Он набрал воздуха в легкие, открыл рот, но не издал ни звука. В голове у него с бешеной скоростью проносились мысли. Если сказать: я хочу сегодня же поехать следом за Сиси, это будет звучать глупо после всего, что сказала Мими… Эту мысль он отбросил, как японскую раковину, которая где-то внутри него открылась и выдала всю правду: что Сиси уехала в первую очередь потому, что не любила его, и что он повел бы себя как полный идиот, если бы сломя голову попытался…
Но я должен попытаться, должен, должен! – кричал он мне. Я не знал, что ответить.
– Мими, – сказал Альберехт, – мне сегодня же нужны деньги, – он произнес эти слова как заклинание. – Сегодня же, немедленно. Утром я смогу снять деньги в банке, но будет уже поздно.
– Сколько тебе надо? – спросила Мими.
– Пятьсот гульденов.
– Нешуточная сумма. Подожди минутку.
Мими поставила бокал на стол и пошла к Эрику, беседовавшему с братом Альберехта Ренсе и его женой Паулой, сидевшей на широком диване. Альберехт смотрел на Мими, направлявшуюся к дивану, и недоумевал, куда подевалась мать, которой нигде не было видно.
Где же мать? Вышла из гостиной. Но почему? Он съел еще немного салата со своей тарелки, увидел, что мать не возвращается, поставил тарелку и вышел из комнаты. В этот момент зазвонил дверной звонок.

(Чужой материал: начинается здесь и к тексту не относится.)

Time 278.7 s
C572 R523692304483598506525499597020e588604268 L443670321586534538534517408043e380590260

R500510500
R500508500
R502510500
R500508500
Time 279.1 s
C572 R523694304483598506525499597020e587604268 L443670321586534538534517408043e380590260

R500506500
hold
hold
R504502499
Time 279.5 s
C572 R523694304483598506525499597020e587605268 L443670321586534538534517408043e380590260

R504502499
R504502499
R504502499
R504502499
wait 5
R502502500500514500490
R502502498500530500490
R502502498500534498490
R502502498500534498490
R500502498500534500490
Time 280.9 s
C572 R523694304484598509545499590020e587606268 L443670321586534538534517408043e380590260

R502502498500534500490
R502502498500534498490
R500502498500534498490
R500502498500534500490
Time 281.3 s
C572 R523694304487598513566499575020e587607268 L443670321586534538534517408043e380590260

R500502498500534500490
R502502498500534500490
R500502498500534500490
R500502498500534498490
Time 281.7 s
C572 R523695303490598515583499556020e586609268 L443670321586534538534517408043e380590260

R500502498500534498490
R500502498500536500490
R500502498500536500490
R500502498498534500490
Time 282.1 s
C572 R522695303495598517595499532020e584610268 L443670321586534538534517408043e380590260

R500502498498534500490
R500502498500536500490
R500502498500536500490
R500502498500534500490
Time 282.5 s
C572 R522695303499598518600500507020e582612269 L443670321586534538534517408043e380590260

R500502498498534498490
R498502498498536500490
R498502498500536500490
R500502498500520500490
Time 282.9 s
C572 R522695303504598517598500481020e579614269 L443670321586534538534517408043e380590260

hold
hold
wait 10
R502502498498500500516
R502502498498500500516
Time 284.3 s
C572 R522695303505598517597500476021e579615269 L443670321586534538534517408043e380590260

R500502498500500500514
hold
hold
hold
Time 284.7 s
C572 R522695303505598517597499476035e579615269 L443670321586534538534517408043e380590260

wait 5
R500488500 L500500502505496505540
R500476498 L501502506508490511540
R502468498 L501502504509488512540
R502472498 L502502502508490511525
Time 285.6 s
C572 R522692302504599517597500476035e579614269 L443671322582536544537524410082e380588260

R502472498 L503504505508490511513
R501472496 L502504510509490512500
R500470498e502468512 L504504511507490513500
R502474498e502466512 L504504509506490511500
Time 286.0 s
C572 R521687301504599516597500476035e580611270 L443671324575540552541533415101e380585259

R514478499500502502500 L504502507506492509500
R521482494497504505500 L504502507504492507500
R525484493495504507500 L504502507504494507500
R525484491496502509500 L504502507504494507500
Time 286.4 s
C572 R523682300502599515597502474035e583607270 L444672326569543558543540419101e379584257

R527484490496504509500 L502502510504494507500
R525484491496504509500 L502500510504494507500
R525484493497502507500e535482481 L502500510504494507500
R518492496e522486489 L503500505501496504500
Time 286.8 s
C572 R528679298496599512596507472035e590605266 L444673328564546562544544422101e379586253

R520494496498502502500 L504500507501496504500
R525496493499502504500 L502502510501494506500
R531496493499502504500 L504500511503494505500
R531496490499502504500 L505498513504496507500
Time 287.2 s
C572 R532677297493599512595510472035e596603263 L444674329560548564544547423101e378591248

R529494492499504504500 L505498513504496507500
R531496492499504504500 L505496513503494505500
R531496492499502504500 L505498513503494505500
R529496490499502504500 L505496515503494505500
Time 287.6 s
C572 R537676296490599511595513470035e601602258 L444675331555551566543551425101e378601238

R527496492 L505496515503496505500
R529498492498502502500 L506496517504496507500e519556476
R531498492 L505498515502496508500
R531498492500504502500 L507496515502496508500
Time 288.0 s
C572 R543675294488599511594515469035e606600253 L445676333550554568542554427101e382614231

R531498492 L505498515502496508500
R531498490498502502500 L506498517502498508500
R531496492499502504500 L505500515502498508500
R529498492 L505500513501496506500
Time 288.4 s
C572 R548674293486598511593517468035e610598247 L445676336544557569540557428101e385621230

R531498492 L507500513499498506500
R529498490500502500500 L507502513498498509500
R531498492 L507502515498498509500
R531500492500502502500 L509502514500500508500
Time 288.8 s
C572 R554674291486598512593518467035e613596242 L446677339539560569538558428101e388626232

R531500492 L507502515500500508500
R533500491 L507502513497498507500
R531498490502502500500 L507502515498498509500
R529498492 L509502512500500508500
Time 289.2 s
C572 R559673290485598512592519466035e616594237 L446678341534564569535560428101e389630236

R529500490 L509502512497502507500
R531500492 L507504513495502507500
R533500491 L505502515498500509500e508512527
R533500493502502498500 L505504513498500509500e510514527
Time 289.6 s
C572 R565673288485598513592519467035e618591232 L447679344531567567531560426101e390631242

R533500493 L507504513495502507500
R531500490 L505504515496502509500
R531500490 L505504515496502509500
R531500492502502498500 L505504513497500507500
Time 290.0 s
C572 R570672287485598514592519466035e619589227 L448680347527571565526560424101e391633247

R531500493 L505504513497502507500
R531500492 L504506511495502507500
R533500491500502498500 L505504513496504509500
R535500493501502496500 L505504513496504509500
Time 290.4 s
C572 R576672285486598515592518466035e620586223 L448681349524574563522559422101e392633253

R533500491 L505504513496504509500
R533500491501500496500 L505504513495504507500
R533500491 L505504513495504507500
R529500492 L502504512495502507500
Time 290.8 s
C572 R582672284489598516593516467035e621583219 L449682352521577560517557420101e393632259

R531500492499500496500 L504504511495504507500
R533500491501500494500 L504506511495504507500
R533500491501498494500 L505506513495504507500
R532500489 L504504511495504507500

В коридоре Альберехт столкнулся со служанкой.
– Госпожа на кухне?
– Mefrau ist oben im Stock.
[15]
И служанка пошла открывать дверь.
По широкой дубовой лестнице с толстой ковровой дорожкой персидского узора Альберехт поднялся наверх.
Дверь в мамину спальню была приоткрыта, и там горел свет, как будто мать хотела, чтобы ему было нетрудно ее найти. Благодаря предчувствию, разбуженному воспоминаниями об аналогичных случаях, он не удивился, увидев ее в полном одиночестве, на канапе, обитом желтым атласом, с рюмкой в руке.
Она сидела на этом предмете мебели, рюмка в правой руке, правая нога на полу, левая вытянута на атласе. Когда Альберехт вошел, она не пошевелилась.
Эта комната была не просто спальней. Кровать, хоть и очень изящная, играла подчиненную роль среди прочей обстановки. Здесь тоже стоял рояль, но поменьше, чем в гостиной. В углу – изысканный мебельный гарнитур, обитый атласом, частью которого и было мамино канапе, равно как и секретер орехового дерева, под старину, и вся остальная мебель. Хрустальная люстра со множеством электрических лампочек в виде свечек освещала комнату благородным неярким светом.
– Что с тобой, мама?
– Я очень беспокоюсь за тебя. Весь концерт испорчен. Во время выступления я мысленно была с тобой, потому так хорошо и пела. Я как бы думала: пусть Берта все еще нет, но он обязательно придет, ведь я так хорошо пою. Даже после антракта я все еще надеялась, что вы придете. Что случилось с Сиси? Не говори мне, что она приболела. Ты же не будешь меня обманывать?
Она сделала глоток и посмотрела на него таким пристальным взглядом, каким только могла. Альберехт увидел, что она пьет виски, и на миг чуть не потерял сознание от зависти.